From these nine grounds the appellants distilled six issues for determination as follows:

  1. “Whether the 2nd appellant can be held liable for the debt, if any, of the 1st appellant;
  2. Whether 2nd appellant guaranteed the Funds Management Contract Note 443 Exhibit P2;
  3. Whether the respondent proved its case against the 1st and 2nd appellant in the sum of N8,570,574.00.
  4. Whether the respondent was entitled to judgment at the lower court just because the appellant elected not to call evidence.
  5. Whether the lower court has jurisdiction to grant a relief not claimed by the respondent.
  6. Whether particulars of interest claimed by the respondent must be specifically pleaded and strictly proved.”

The respondent inturn raised four similar issues skipping the appellants’ issue 4 and marrying issues 5 and 6 as follows:

1.”Whether, aside the Funds Management Contract Note No. 443 which the 2nd appellant specifically guaranteed, he could be held further liable for the other transactions of the 1st appellants.

  1. Whether the respondents proved their claims for which judgment was entered in their favour in accordance with the pleadings.
  2. Whether, on the finding that the appellants had not proved the allegation in their pleadings that they had discharged their indebtedness by barter of a Mercedes benz and land, these items ought to have been returned to the appellants as ordered by the lower court.
  3. Whether the award of interest on the vanous transactions pleaded by the respondents met the yardsticks required by judicial authorities on the subject.”

The issues raised by the appellant are broader and more comprehensive and will therefore, be adopted for the determination of this appeal. The 1st and 2nd issues are inter related and will be treated together.

The learned counsel for the appellants argued that the 2nd appellant cannot be liable for the 1st appellant’s debts. The 2nd appellant, he said, is a separate and distinct person from the 1st appellant which is a limited liability company and cannot be jointly and severally liable for the debt of a company. See University of Calabar v. Ephraim (1993) 1 NWLR (pt. 271) 551. He further submitted that where the principal of an agent is disclosed, the correct party to sue for anything done or omitted to be done by the agent is the principal. The appellant being a director of the 1st appellant acted only as an agent and cannot incur liability jointly or severally on transactions done on the 1st appellant’s behalf. Section 65 of the Companies and Allied Matters Act (CAMA) was also relied upon. It provides thus:

“Any act of the members in general meeting, the board of directors, or of managing director while carrying on in the usual way the business of the company shall be treated as the act of the company itself and the company shall be criminally and civilly liable therefore to the same extent as if it were a natural person.”

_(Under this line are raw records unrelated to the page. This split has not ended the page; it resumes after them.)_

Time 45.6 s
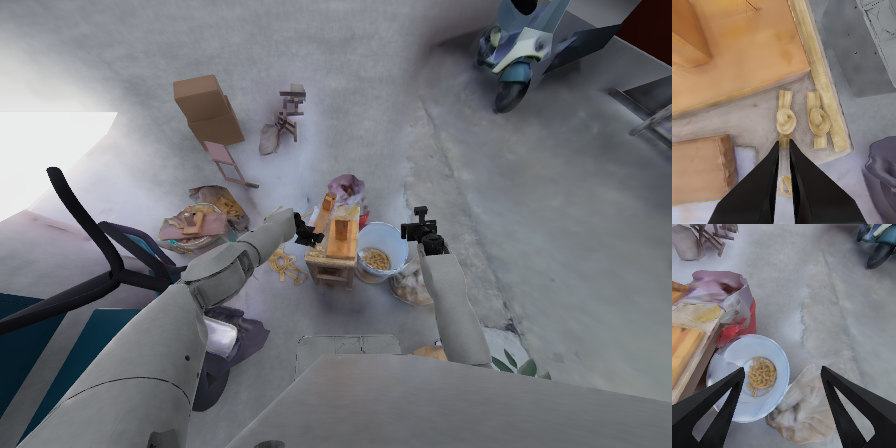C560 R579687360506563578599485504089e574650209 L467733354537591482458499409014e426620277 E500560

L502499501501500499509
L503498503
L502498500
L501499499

The learned counsel for the respondent also made a similar submission in respect of all the Funds Management Contract Notes other than No. 443 (Exhibit P.2) to the tune of N1,000,000.00 which was personally guaranteed by the 2nd appellant. It was argued that although the 2nd appellant cannot be liable for executing other Funds Contracts Notes in his capacity as a director of the 1st appellant, the Funds Contract Note number 443 was personally guaranteed by the 2nd appellant and the two appellants are therefore jointly and severally liable for the Fund Management Contract Note No 443 for the sum of N1,000,000.00 including interest at the rate of 21% per annum. For the avoidance of doubt the said guarantee Exhibit P 27 (p. 85 of the record) is reproduced hereunder less the signatures, hand writing and stamps thereon:

“PERSONAL GUARANTEE

IN CONSIDERATION OF JOINT KOMPUTER LIMITED, A COMPANY registered in Nigeria and having its principal place of business at Fadeyi, Lagos (hereinafter called ‘the Investor’ which expression shall where the con so admits include its assigns and successors-in-title) granting credit facility of one million Naira only on terms and conditions contained in the investor’s offer letter dated 15th January, 1993 to Fenton Keynes Finance Ltd (hereinafter called ‘the beneficiary’) which expression shall where the con so admits include her personal representative and assigns.